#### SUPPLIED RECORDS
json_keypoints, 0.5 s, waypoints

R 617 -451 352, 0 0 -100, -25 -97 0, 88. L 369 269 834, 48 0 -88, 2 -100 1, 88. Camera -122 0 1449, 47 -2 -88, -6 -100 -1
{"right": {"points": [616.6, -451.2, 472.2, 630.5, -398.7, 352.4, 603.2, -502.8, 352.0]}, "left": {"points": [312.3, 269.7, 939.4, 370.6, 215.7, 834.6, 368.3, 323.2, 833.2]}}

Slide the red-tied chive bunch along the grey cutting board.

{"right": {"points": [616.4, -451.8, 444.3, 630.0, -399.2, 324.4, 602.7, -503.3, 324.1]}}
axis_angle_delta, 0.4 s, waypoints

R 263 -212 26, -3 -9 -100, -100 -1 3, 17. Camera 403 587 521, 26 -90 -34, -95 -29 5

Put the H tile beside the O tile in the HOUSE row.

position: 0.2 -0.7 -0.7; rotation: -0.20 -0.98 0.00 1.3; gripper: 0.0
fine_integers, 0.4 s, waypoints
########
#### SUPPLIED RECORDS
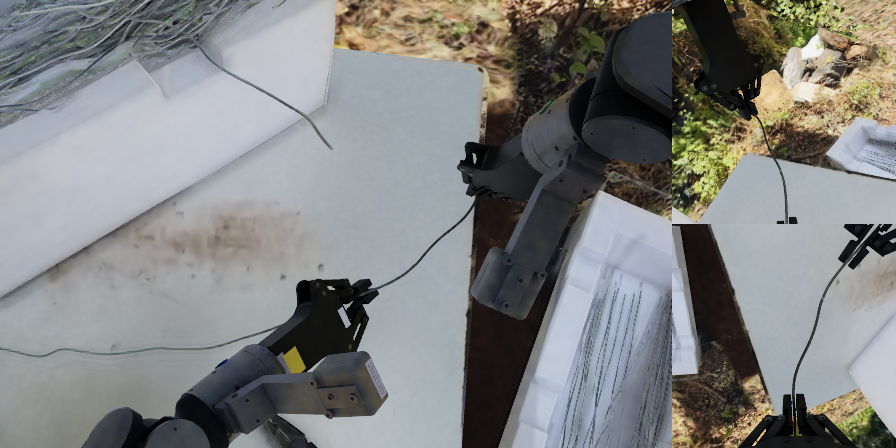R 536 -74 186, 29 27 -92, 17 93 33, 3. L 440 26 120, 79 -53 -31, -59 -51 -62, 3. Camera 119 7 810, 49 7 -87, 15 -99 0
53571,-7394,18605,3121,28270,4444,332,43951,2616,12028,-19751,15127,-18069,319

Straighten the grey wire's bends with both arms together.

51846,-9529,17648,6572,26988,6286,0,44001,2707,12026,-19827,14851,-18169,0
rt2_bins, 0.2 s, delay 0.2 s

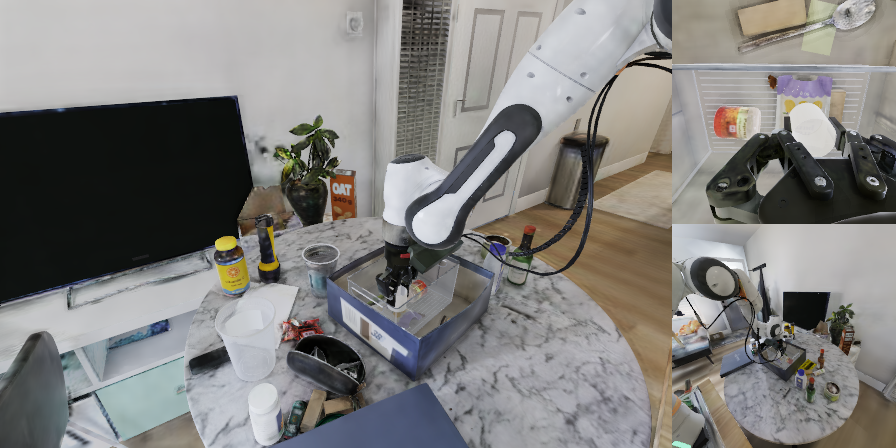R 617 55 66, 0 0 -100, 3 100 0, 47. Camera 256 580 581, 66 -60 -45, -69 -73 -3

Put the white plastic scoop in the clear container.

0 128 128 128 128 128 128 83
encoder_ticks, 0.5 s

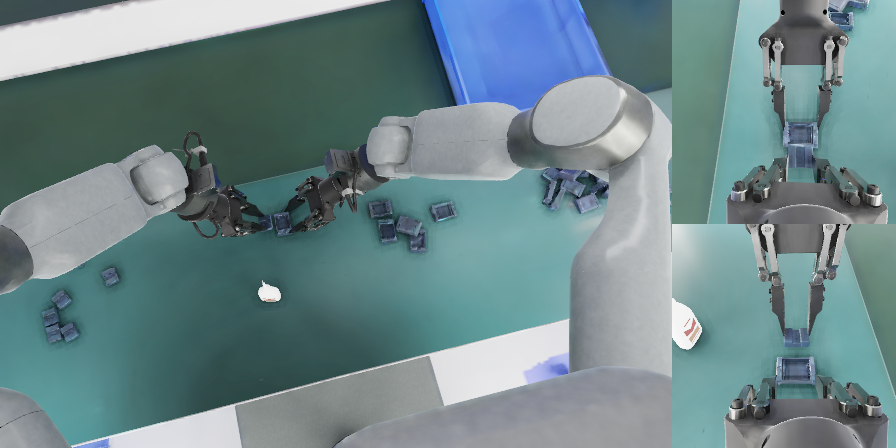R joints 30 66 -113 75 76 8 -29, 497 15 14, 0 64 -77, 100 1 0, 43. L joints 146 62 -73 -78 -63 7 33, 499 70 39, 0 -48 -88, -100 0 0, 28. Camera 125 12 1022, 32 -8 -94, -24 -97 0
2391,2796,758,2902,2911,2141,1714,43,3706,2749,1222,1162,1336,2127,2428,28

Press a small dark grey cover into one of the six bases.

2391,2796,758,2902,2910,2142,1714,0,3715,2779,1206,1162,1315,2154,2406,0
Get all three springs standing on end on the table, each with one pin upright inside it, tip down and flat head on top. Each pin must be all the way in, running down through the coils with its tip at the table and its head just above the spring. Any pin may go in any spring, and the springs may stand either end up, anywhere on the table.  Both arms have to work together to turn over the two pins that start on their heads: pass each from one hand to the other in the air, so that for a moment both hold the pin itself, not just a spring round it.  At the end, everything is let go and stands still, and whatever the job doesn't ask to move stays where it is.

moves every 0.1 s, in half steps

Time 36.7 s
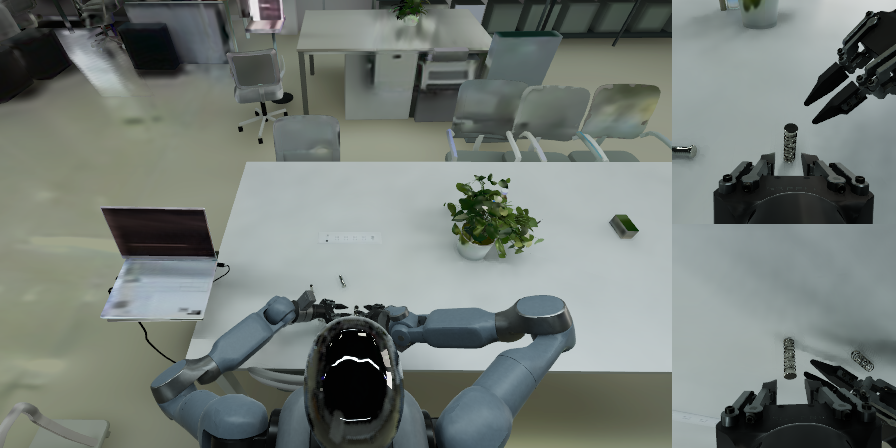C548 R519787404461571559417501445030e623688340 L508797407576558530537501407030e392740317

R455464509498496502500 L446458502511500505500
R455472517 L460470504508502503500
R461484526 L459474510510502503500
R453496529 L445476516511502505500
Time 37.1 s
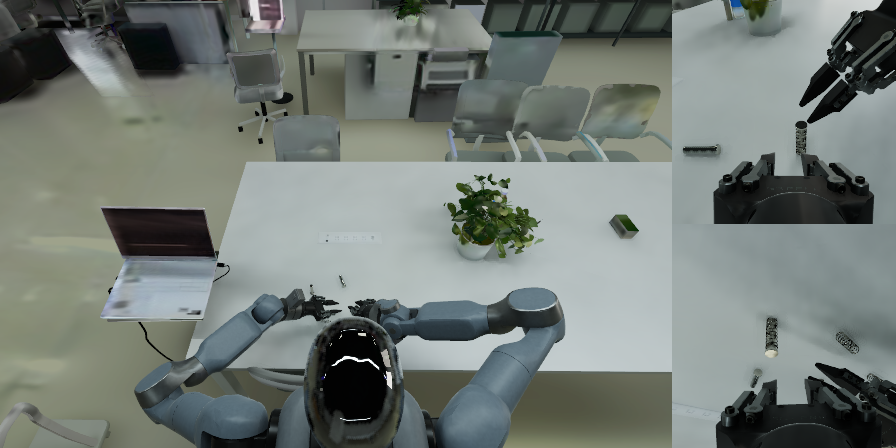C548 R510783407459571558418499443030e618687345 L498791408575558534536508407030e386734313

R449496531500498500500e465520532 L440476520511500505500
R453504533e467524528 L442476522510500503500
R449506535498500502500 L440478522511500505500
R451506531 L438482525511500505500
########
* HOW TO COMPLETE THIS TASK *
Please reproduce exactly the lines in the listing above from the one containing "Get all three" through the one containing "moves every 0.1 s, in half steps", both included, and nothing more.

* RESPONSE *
Get all three springs standing on end on the table, each with one pin upright inside it, tip down and flat head on top. Each pin must be all the way in, running down through the coils with its tip at the table and its head just above the spring. Any pin may go in any spring, and the springs may stand either end up, anywhere on the table.  Both arms have to work together to turn over the two pins that start on their heads: pass each from one hand to the other in the air, so that for a moment both hold the pin itself, not just a spring round it.  At the end, everything is let go and stands still, and whatever the job doesn't ask to move stays where it is.

moves every 0.1 s, in half steps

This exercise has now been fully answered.